When residents began reporting that they would not allow their children to walk down the front steps due to fear of their collapse, the YWCA knew it was time to take action. In 2013, the YWCA introduced the “Fix the Flats” initiative, in hopes of raising $250,000 to restore the 100 year old building to its former glory. At the same time, YWCA staff applied for, and were awarded, a WHEDA Foundation grant. The shelter was awarded the funds to cover the complete cost of their accessibility renovations.
Residents of the Jeffris Flats are allowed to stay in the shelter for up to 18 months while they look for alternative housing options, social support, and employment opportunities. For many of these families, receiving even temporary relief is a great gift, and oftentimes it is enough to get them back on their feet for good. In 2012 alone, the facility offered relief for many families, totaling more than 40 children.
This WHEDA Foundation grant not only helped provide Jeffris Flats residents with sound peace of mind, but also facilitated further advancement of the shelter.

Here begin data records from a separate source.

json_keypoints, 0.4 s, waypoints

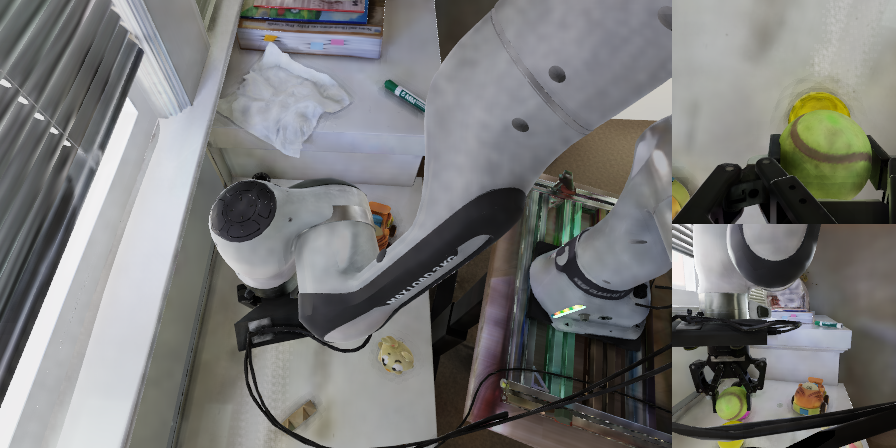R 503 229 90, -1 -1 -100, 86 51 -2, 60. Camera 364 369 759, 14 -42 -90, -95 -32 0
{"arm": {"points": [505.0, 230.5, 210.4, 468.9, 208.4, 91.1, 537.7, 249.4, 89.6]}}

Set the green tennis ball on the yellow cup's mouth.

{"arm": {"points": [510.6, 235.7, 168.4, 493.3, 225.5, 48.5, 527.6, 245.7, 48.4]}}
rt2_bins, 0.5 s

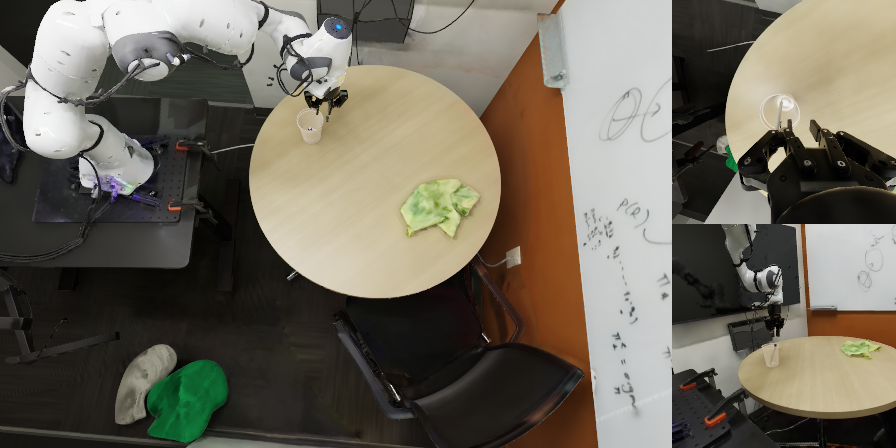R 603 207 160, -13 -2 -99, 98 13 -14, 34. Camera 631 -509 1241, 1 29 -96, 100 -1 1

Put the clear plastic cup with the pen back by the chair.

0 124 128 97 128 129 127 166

By taking the worries about a portion of the repairs to the old building off of the shoulders of YWCA staff, they were able to focus their attention to what truly mattered; efforts to create new programming, caterd more closely to residents’ specific needs, and work to offer additional housing units that would allow for more struggling families to utilize the shelter.
Thanks to WHEDA Foundation grants, which have funded additional projects like the Twin Oaks Shelter and the Eau Claire Area Hmong Mutual Assistance Association (ECAHMAA), Inc., transitional housing communities like the Jeffris Flats are able to offer a place where residents can stop and breathe while they figure out how to take the next step forward into the future.